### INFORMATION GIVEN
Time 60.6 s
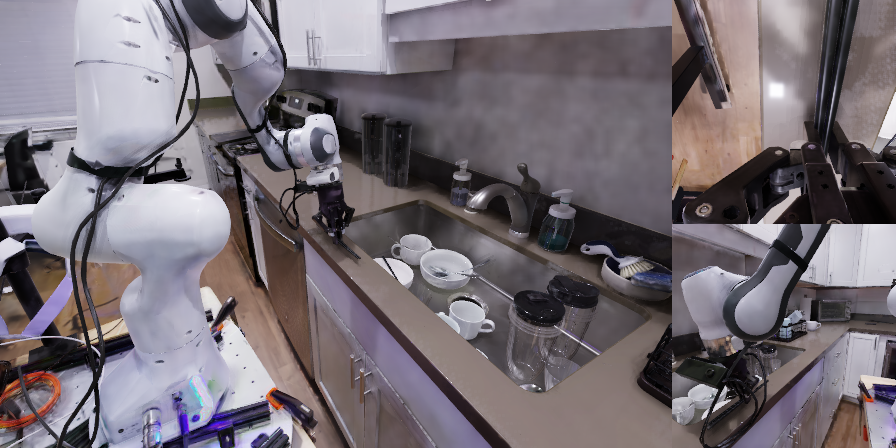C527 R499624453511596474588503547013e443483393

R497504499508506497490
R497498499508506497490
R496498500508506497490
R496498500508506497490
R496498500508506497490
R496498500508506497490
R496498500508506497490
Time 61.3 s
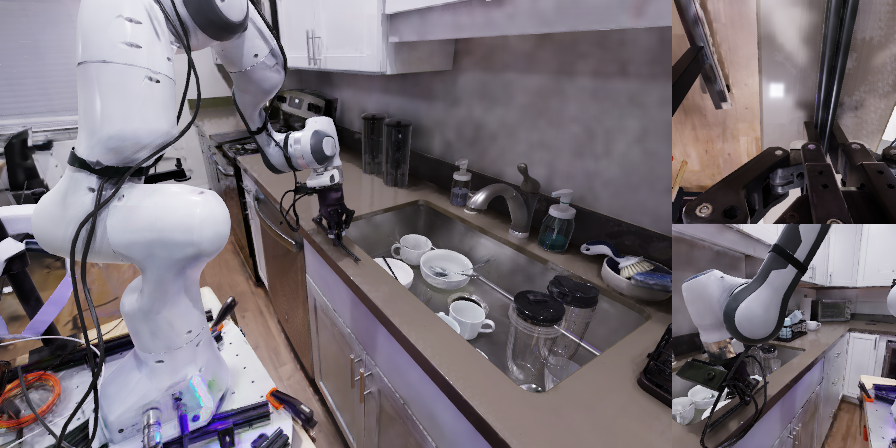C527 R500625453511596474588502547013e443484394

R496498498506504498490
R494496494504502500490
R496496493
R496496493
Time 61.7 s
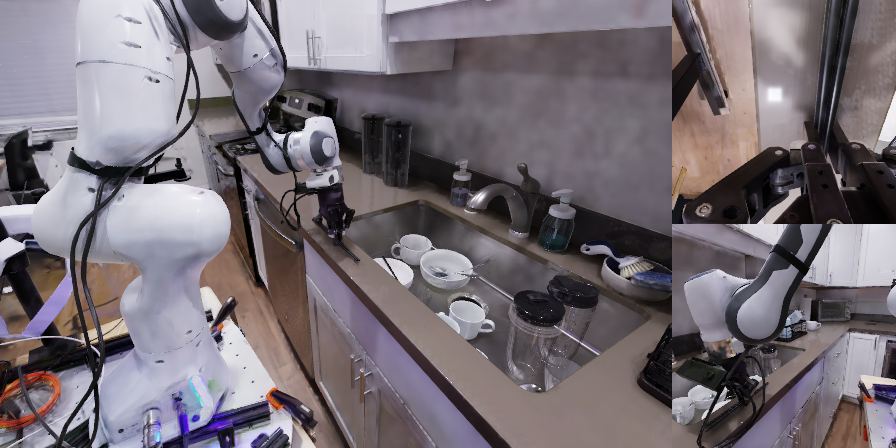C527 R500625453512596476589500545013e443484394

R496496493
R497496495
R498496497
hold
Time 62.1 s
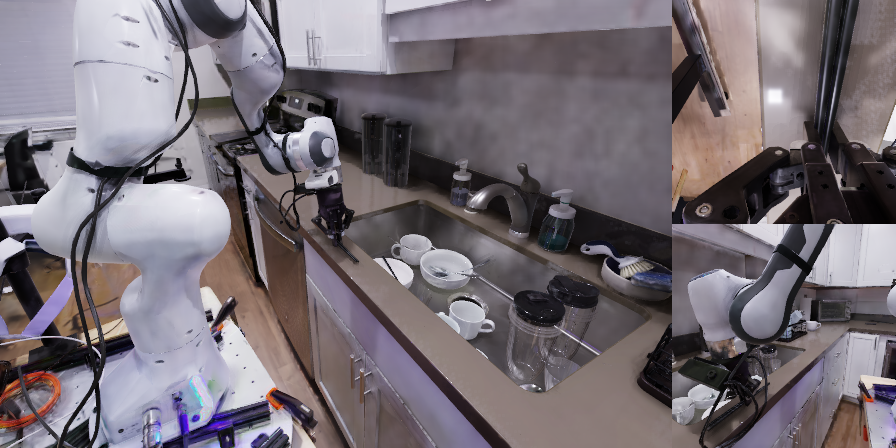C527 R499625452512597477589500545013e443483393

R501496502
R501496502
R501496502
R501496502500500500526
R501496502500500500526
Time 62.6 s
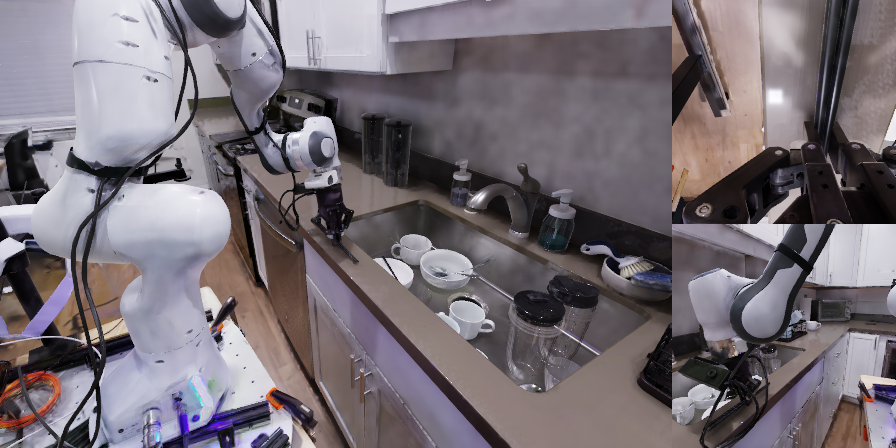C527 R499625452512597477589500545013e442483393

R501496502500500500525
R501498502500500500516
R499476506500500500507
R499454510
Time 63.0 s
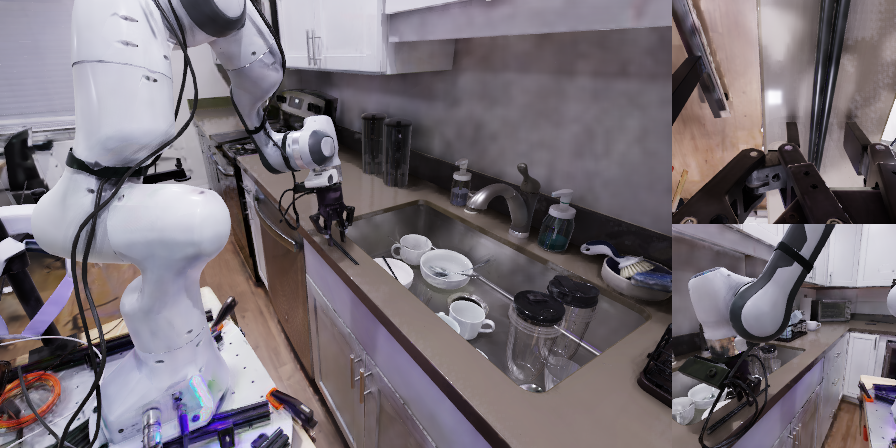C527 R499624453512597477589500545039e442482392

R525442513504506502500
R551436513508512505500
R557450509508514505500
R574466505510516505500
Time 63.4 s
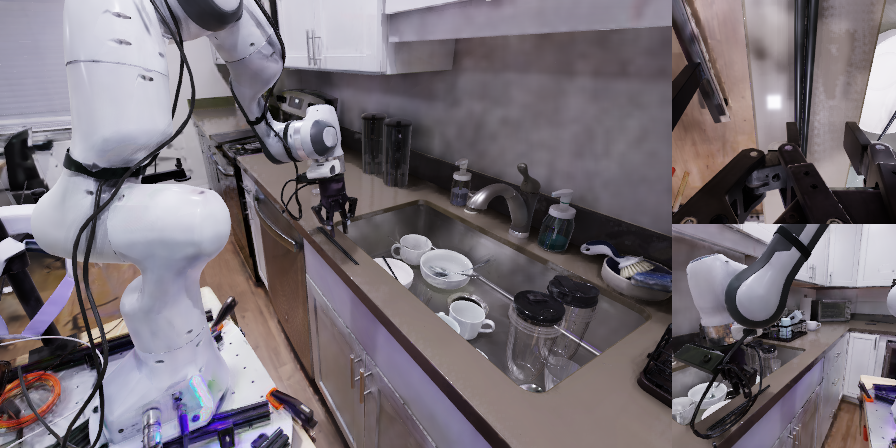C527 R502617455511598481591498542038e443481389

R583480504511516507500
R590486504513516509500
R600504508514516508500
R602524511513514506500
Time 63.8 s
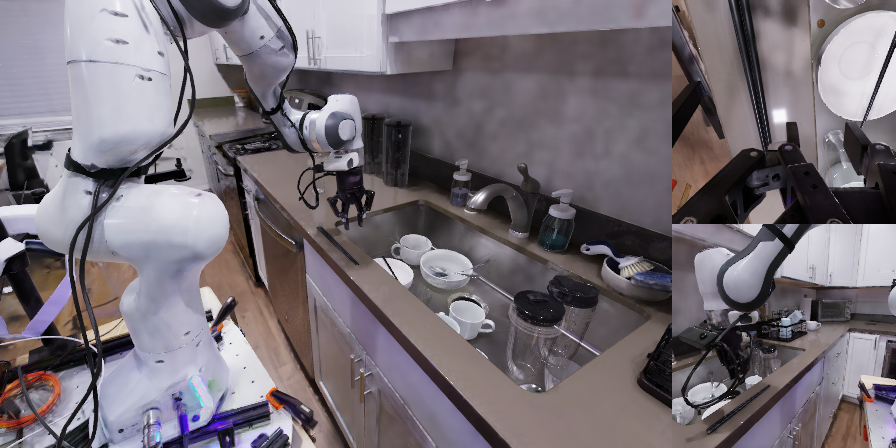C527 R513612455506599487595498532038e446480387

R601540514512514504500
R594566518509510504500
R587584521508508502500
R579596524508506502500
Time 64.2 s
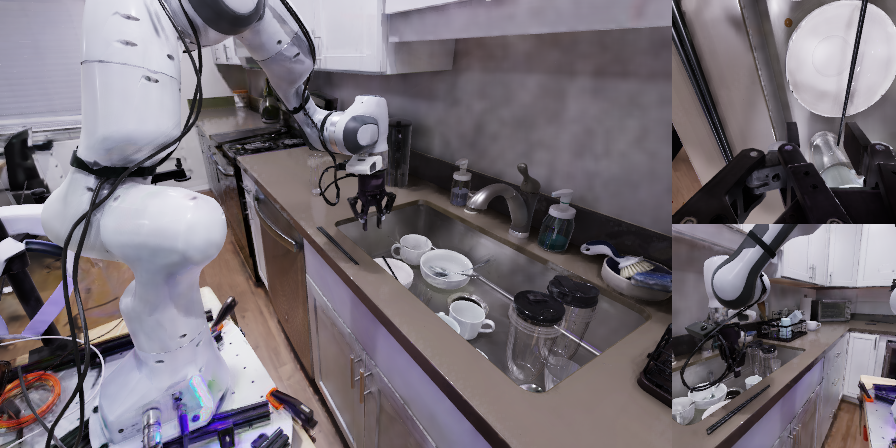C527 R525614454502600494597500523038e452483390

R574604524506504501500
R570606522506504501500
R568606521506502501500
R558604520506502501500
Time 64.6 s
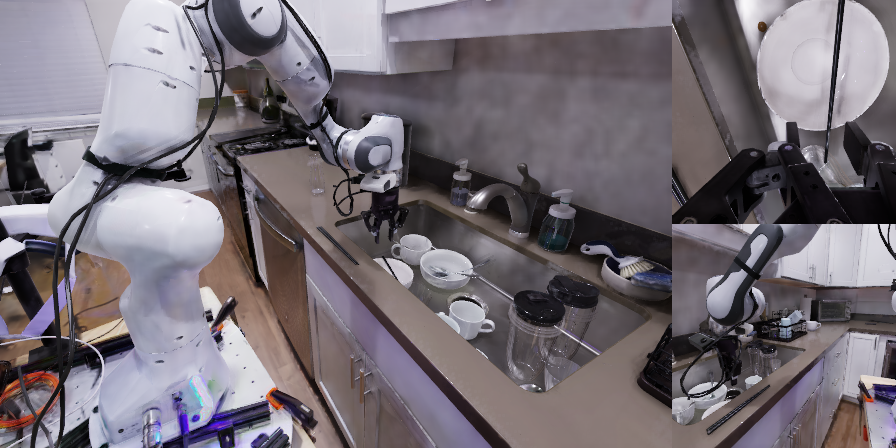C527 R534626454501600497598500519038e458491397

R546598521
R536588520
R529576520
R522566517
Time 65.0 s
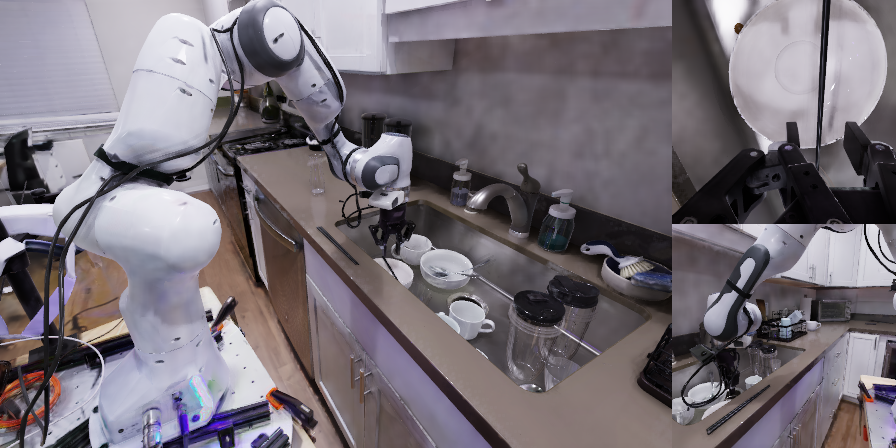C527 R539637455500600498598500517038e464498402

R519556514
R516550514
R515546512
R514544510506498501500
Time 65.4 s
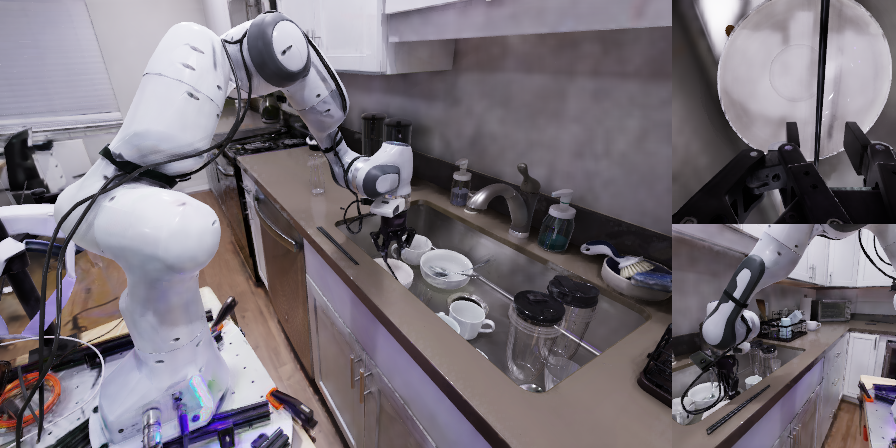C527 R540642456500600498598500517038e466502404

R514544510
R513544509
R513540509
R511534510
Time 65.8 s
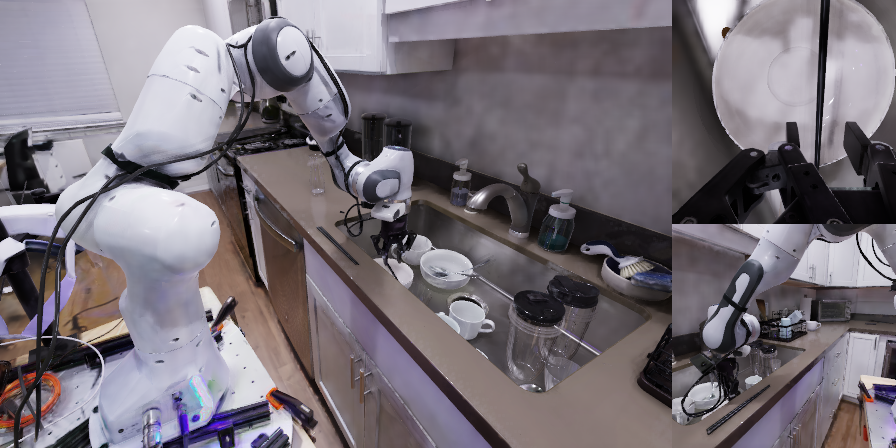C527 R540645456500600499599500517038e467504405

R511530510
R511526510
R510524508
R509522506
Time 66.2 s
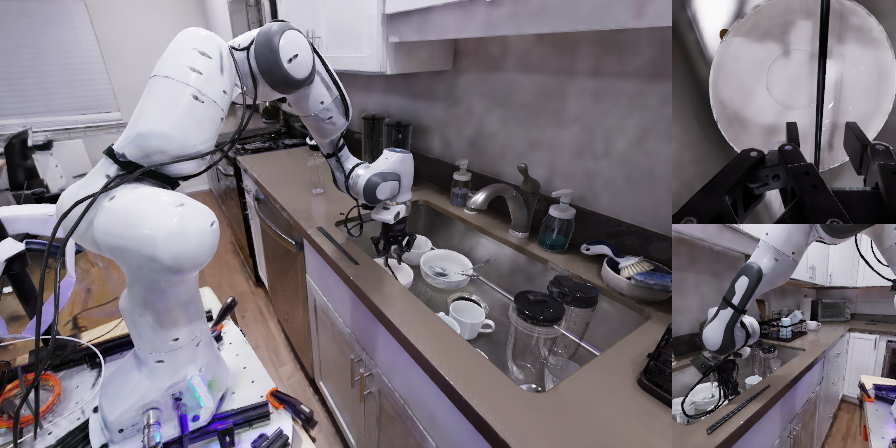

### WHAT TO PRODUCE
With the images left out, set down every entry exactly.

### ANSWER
Time 60.6 s
C527 R499624453511596474588503547013e443483393

R497504499508506497490
R497498499508506497490
R496498500508506497490
R496498500508506497490
R496498500508506497490
R496498500508506497490
R496498500508506497490
Time 61.3 s
C527 R500625453511596474588502547013e443484394

R496498498506504498490
R494496494504502500490
R496496493
R496496493
Time 61.7 s
C527 R500625453512596476589500545013e443484394

R496496493
R497496495
R498496497
hold
Time 62.1 s
C527 R499625452512597477589500545013e443483393

R501496502
R501496502
R501496502
R501496502500500500526
R501496502500500500526
Time 62.6 s
C527 R499625452512597477589500545013e442483393

R501496502500500500525
R501498502500500500516
R499476506500500500507
R499454510
Time 63.0 s
C527 R499624453512597477589500545039e442482392

R525442513504506502500
R551436513508512505500
R557450509508514505500
R574466505510516505500
Time 63.4 s
C527 R502617455511598481591498542038e443481389

R583480504511516507500
R590486504513516509500
R600504508514516508500
R602524511513514506500
Time 63.8 s
C527 R513612455506599487595498532038e446480387

R601540514512514504500
R594566518509510504500
R587584521508508502500
R579596524508506502500
Time 64.2 s
C527 R525614454502600494597500523038e452483390

R574604524506504501500
R570606522506504501500
R568606521506502501500
R558604520506502501500
Time 64.6 s
C527 R534626454501600497598500519038e458491397

R546598521
R536588520
R529576520
R522566517
Time 65.0 s
C527 R539637455500600498598500517038e464498402

R519556514
R516550514
R515546512
R514544510506498501500
Time 65.4 s
C527 R540642456500600498598500517038e466502404

R514544510
R513544509
R513540509
R511534510
Time 65.8 s
C527 R540645456500600499599500517038e467504405

R511530510
R511526510
R510524508
R509522506
Time 66.2 s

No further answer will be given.